Red Hat responded swiftly, removing the affected packages from the npm registry and initiating an investigation. The compromise was contained to internal development tooling. Red Hat confirmed no malicious code reached customer-facing services via console.redhat.com, nor were production systems or customer/partner environments impacted. This containment shows that Red Hat's internal version pinning and quick response prevented a wider compromise.
The Incident: Red Hat npm Packages Backdoored
The attack chain highlights a critical vulnerability in CI/CD pipelines, specifically the abuse of trusted publishing mechanisms. The process unfolded in several stages:
Initial Compromise: Attackers allegedly compromised a Red Hat employee's GitHub account, likely through phishing or credential stuffing.
Malicious Commits: Using the compromised developer account, attackers pushed malicious commits directly to multiple repositories. This step often bypasses standard code review if the account holds elevated privileges.
How a Compromised GitHub Account Weaponized Trusted Publishing
GitHub Actions Workflow Injection: These commits introduced a new GitHub Actions workflow and an associated script. This workflow was configured to execute within the CI/CD process. For best practices on securing your CI/CD, refer to GitHub's security hardening guides for Actions.
OIDC Token Request: The injected workflow utilized the id-token: write permission. This permission allows a GitHub Actions workflow to request a short-lived OpenID Connect (OIDC) token from GitHub. This token is then used to authenticate directly with npm's trusted publishing endpoint.
Trusted Publishing Abuse: The script executed _index.js, passing target packages via the OIDC_PACKAGES environment variable. Authenticating with the OIDC token, it released backdoored versions of the Red Hat npm packages as a legitimate publisher.
Malware Delivery: The compromised Red Hat npm packages contained a malicious preinstall script: "preinstall": "node index.js". This configuration meant that merely installing the package would trigger the malware's execution.
This incident shows a significant shift in how supply chain attacks work. Trusted publishing, designed to enhance security by eliminating long-lived npm tokens, was instead exploited as a direct conduit for malware. The system functioned as intended; the vulnerability lay in the initial point of trust—the compromised developer account itself.

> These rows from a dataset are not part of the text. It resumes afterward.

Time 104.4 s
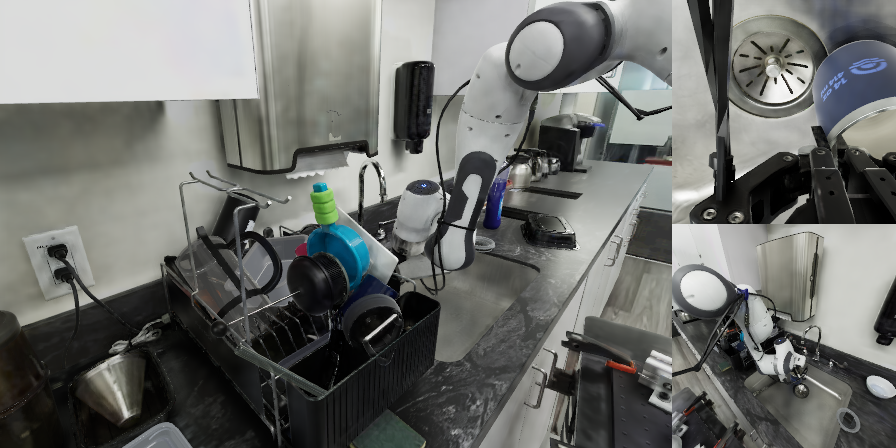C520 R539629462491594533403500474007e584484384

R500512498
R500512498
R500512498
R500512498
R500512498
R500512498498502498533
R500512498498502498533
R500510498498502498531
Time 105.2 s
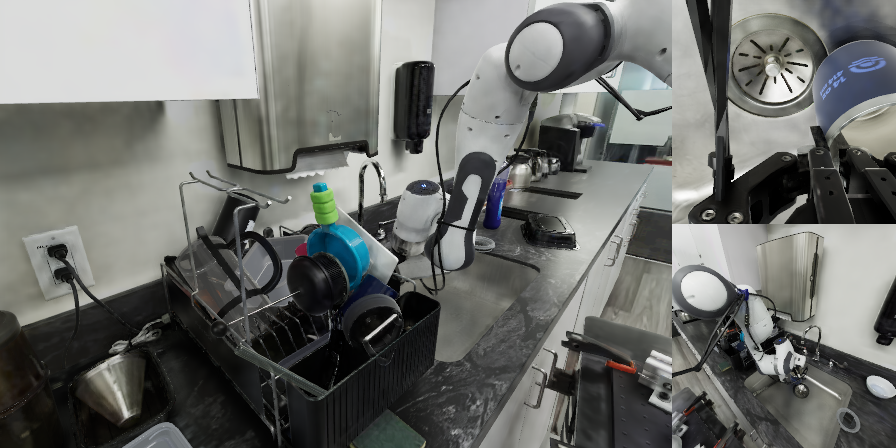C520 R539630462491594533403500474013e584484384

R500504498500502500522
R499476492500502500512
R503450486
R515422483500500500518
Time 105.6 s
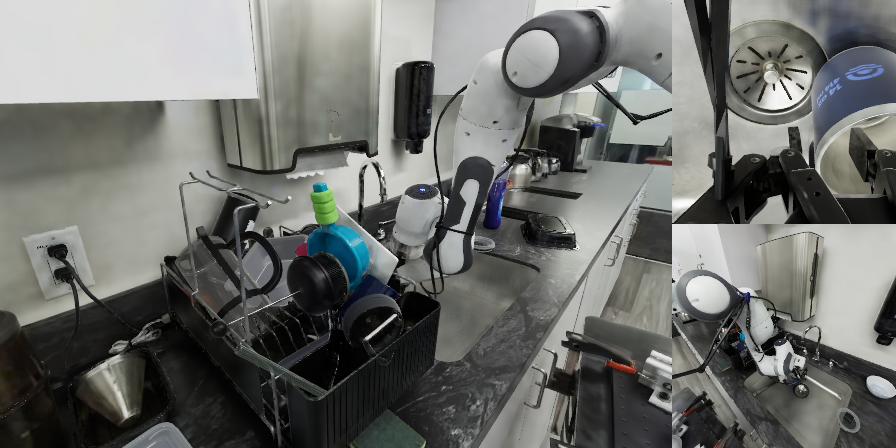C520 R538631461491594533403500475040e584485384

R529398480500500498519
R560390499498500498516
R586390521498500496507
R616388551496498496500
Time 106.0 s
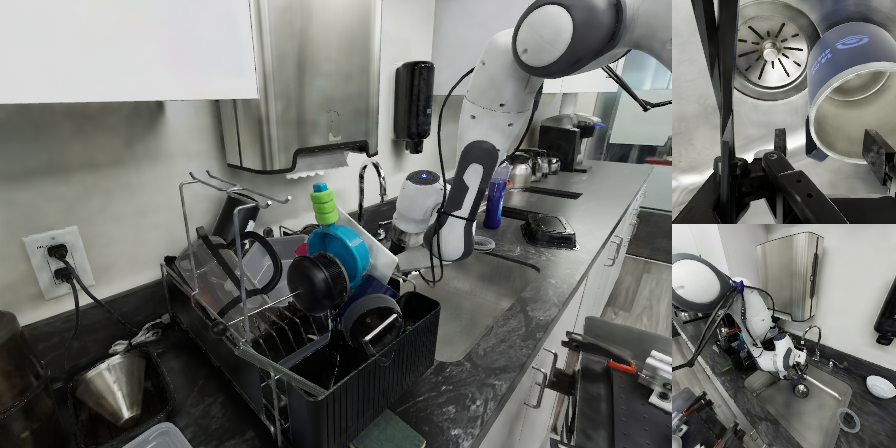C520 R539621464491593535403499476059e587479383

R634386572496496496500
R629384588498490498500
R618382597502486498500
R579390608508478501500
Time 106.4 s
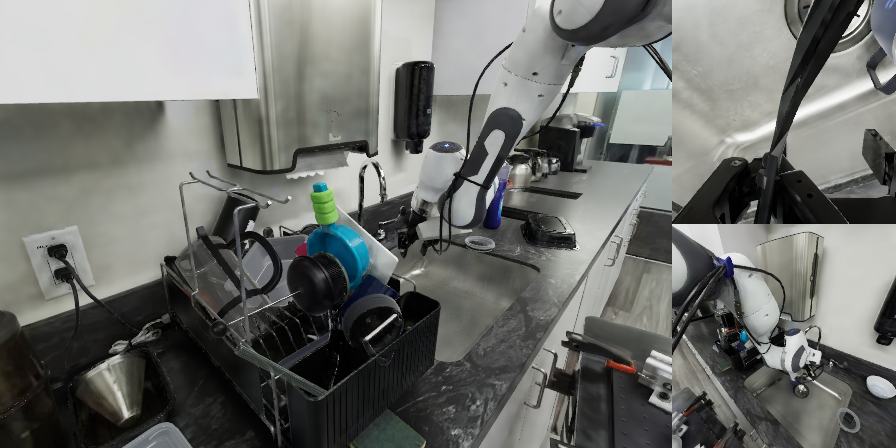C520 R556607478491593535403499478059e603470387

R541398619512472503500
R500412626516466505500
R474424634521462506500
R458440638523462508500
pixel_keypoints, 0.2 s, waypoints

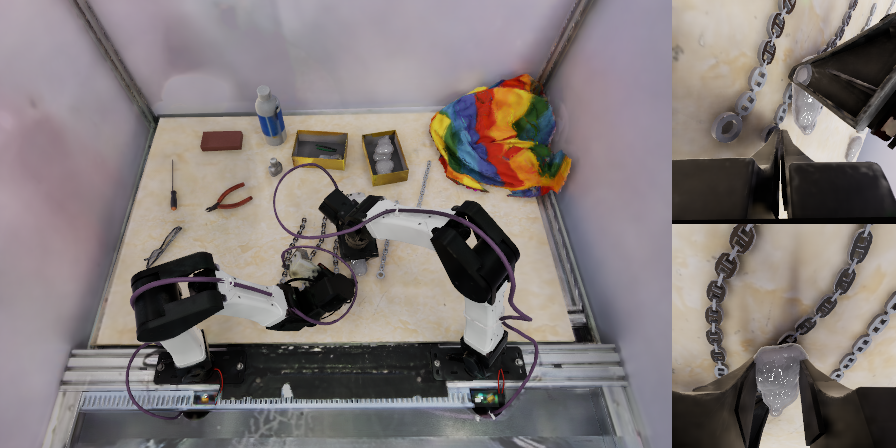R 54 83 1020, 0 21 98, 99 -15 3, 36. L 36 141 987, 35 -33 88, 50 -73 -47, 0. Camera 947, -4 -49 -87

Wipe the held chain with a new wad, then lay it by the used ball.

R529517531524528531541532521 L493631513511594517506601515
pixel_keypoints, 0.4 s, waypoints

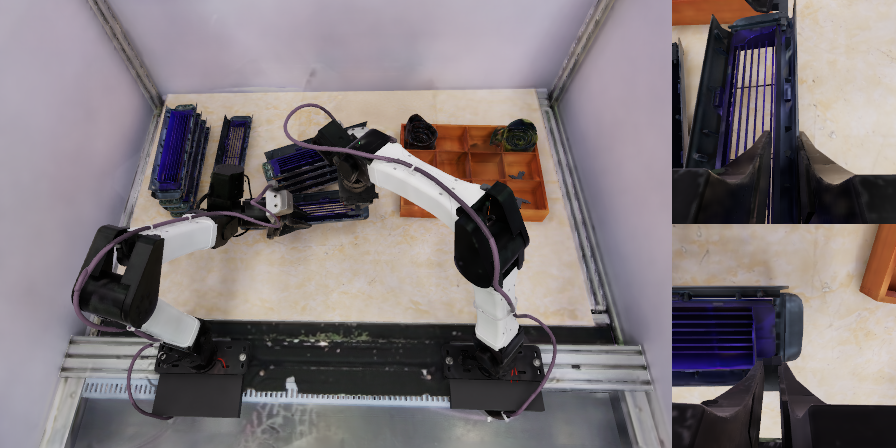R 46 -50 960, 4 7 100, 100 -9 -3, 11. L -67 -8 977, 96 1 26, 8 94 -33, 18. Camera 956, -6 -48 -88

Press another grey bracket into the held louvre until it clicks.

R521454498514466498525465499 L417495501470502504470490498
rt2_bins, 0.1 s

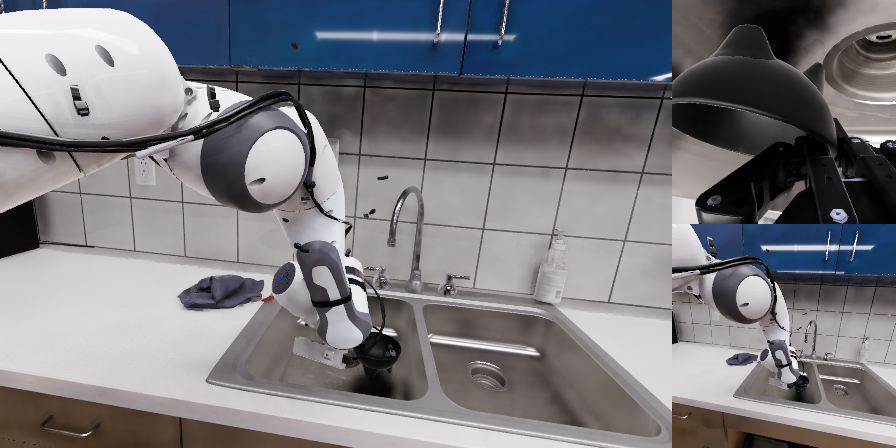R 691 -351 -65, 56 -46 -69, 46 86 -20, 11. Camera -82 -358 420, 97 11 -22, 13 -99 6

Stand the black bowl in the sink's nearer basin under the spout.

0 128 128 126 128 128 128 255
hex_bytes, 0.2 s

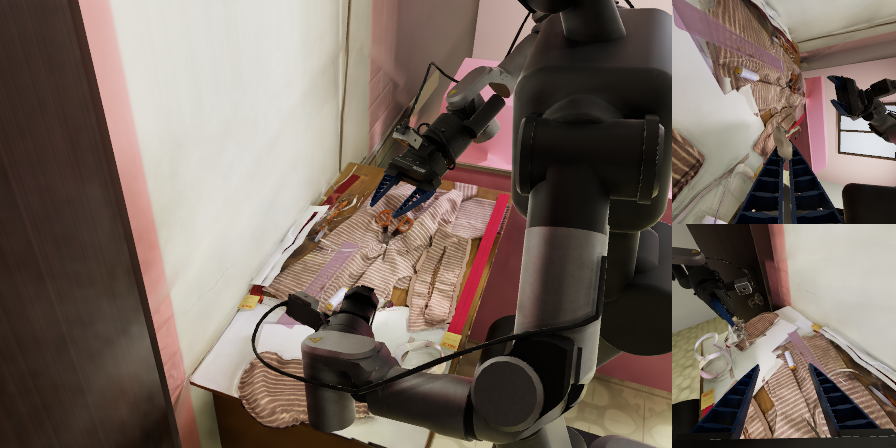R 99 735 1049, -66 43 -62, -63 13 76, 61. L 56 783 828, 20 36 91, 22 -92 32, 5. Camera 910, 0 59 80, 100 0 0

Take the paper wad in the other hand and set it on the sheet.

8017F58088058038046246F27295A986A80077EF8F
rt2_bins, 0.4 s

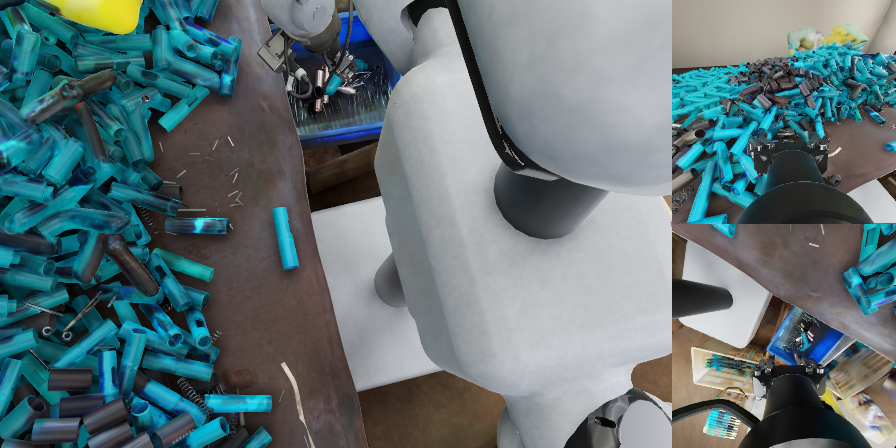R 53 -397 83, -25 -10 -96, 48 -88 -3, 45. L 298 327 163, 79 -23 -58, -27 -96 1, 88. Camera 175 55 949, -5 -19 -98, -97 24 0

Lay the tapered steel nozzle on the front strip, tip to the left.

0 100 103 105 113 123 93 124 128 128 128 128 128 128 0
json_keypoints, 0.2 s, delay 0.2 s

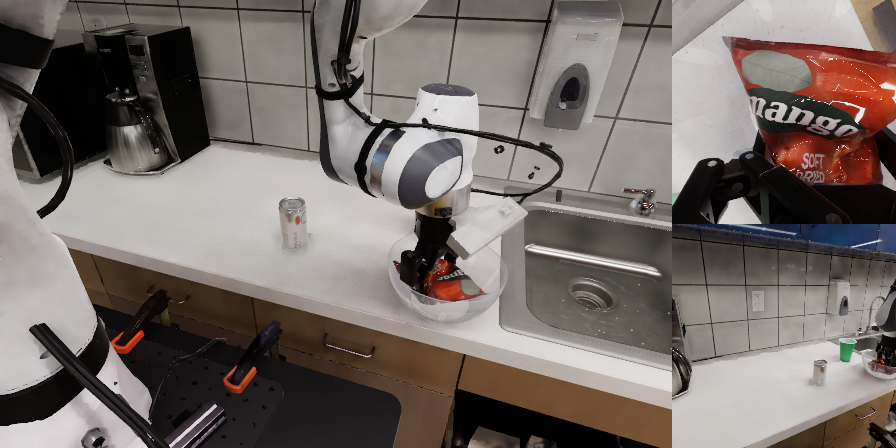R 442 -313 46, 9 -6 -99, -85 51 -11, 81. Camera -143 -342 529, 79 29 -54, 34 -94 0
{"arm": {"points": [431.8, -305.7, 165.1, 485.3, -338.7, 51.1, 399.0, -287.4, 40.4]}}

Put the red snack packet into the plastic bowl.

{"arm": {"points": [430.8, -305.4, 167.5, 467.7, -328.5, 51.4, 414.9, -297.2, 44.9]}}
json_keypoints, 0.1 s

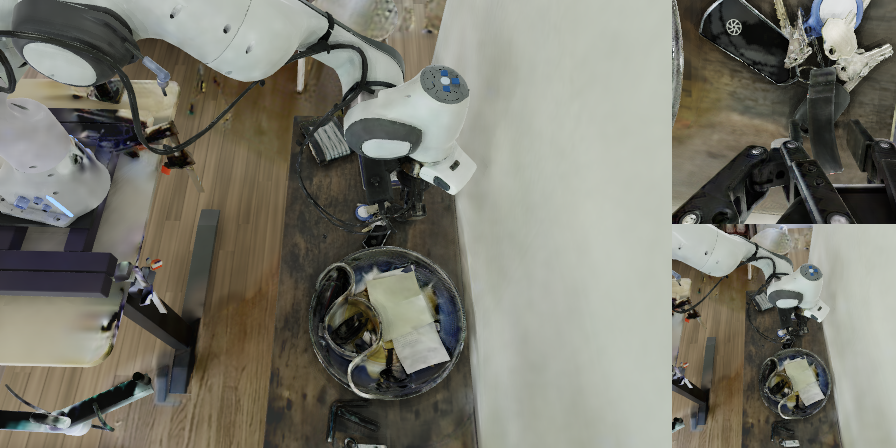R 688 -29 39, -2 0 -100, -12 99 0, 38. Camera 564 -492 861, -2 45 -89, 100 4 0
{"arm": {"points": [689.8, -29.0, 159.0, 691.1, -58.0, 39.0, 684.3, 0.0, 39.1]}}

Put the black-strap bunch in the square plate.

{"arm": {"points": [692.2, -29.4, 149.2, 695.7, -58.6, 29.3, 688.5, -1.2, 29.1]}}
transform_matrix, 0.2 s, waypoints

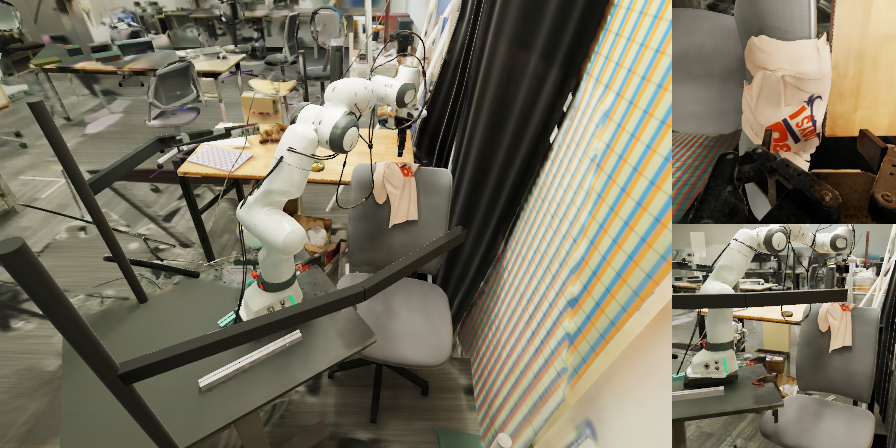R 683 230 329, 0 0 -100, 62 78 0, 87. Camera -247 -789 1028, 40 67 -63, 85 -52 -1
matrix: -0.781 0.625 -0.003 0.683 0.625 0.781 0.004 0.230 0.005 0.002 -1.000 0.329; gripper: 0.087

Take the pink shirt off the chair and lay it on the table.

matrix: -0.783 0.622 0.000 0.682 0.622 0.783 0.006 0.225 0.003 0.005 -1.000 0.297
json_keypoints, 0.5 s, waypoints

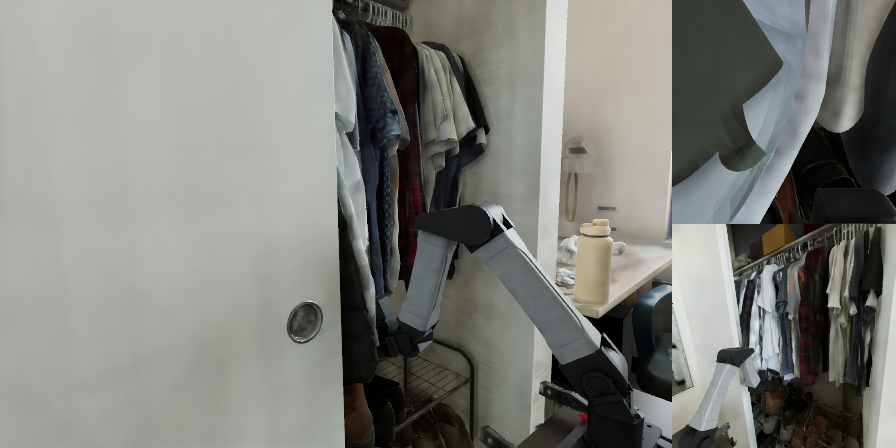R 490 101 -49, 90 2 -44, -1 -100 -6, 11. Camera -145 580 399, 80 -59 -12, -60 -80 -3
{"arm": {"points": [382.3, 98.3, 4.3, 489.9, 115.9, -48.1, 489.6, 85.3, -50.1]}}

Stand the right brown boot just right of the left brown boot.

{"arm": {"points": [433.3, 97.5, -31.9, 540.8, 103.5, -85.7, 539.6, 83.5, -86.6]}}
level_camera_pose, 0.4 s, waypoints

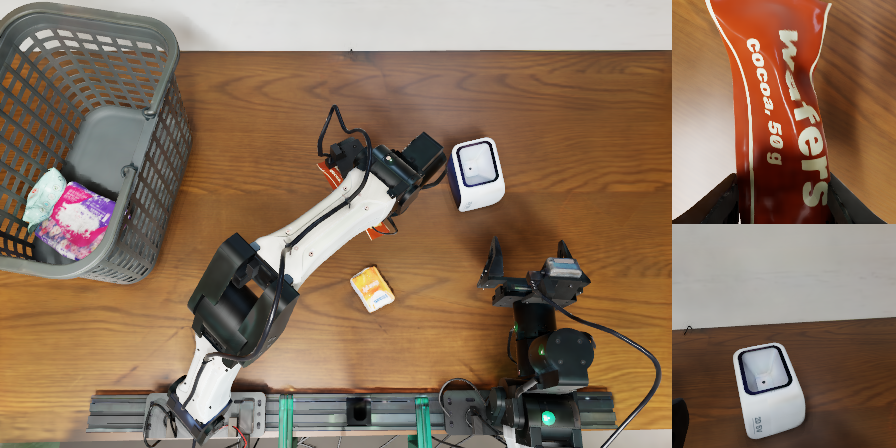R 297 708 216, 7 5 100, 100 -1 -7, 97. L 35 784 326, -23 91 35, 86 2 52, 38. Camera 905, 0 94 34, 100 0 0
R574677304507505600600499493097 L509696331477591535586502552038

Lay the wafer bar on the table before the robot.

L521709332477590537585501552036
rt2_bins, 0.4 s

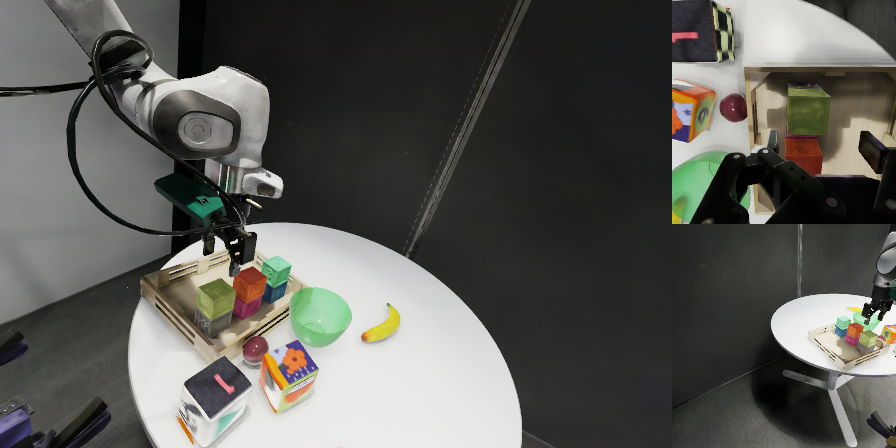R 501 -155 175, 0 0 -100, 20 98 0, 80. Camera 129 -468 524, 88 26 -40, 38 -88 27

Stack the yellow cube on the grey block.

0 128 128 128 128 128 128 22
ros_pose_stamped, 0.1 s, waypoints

Miasma: The Spreading Blight
The payload is a credential-stealing malware. This `index.js` payload, approximately 4.2 MB in size, is engineered to target a broad spectrum of sensitive information:
- GitHub Actions secrets
- AWS credentials
- Google Cloud credentials
- Azure service principal credentials
- HashiCorp Vault tokens
- Kubernetes service account tokens
- npm and PyPI publishing tokens
- SSH keys
- Docker credentials
- GPG keys
.envfiles
Even one stolen credential can give attackers deep access to a developer's entire environment. The malware, which utilizes the string "Miasma: The Spreading Blight" as comments in compromised GitHub repositories, shares structural similarities with other credential-stealing frameworks. The TeamPCP threat group publicly released the Mini Shai-Hulud malware framework source code in May. OX Security analysis indicates this malware incorporates additional obfuscation, multi-stage payload delivery, and enhanced data theft capabilities. At the time of writing, 309 GitHub repositories were compromised by this campaign, many linked to the initial compromise of Red Hat npm packages.
Resolution, Mitigation, and Future Outlook
The incident officially closed on 2025-12-12, following collective action from upstream projects and ecosystems that halted the campaigns. GitHub has since announced upcoming security enhancements for npm, a necessary step. Red Hat continues threat monitoring, and their extensive use of version pinning proved crucial in this scenario.
However, this incident clearly shows how supply chain risks are evolving. If you installed any affected versions of the @redhat-cloud-services packages, or any package implicated in the broader credential-stealing malware campaigns (as listed in the Red Hat Customer Portal advisory), immediate action is required to secure your systems from the impact of these compromised Red Hat npm packages.
Organizations that installed any affected versions are strongly advised to immediately rotate all credentials, secrets, and tokens utilized by code on any potentially infected device. This includes cloud provider credentials, SSH keys, CI/CD tokens, and any publishing tokens. Assume compromise and take immediate action.
This Red Hat incident serves as a critical case study, underscoring a fundamental shift in the attack surface: the developer's identity and the CI/CD pipeline are now primary targets. It reinforces the imperative to secure these 'trusted pathways' with the same rigor applied to production environments, moving beyond merely scanning for malicious packages to fortifying the entire development lifecycle against identity-based exploitation, as seen with the Red Hat npm packages.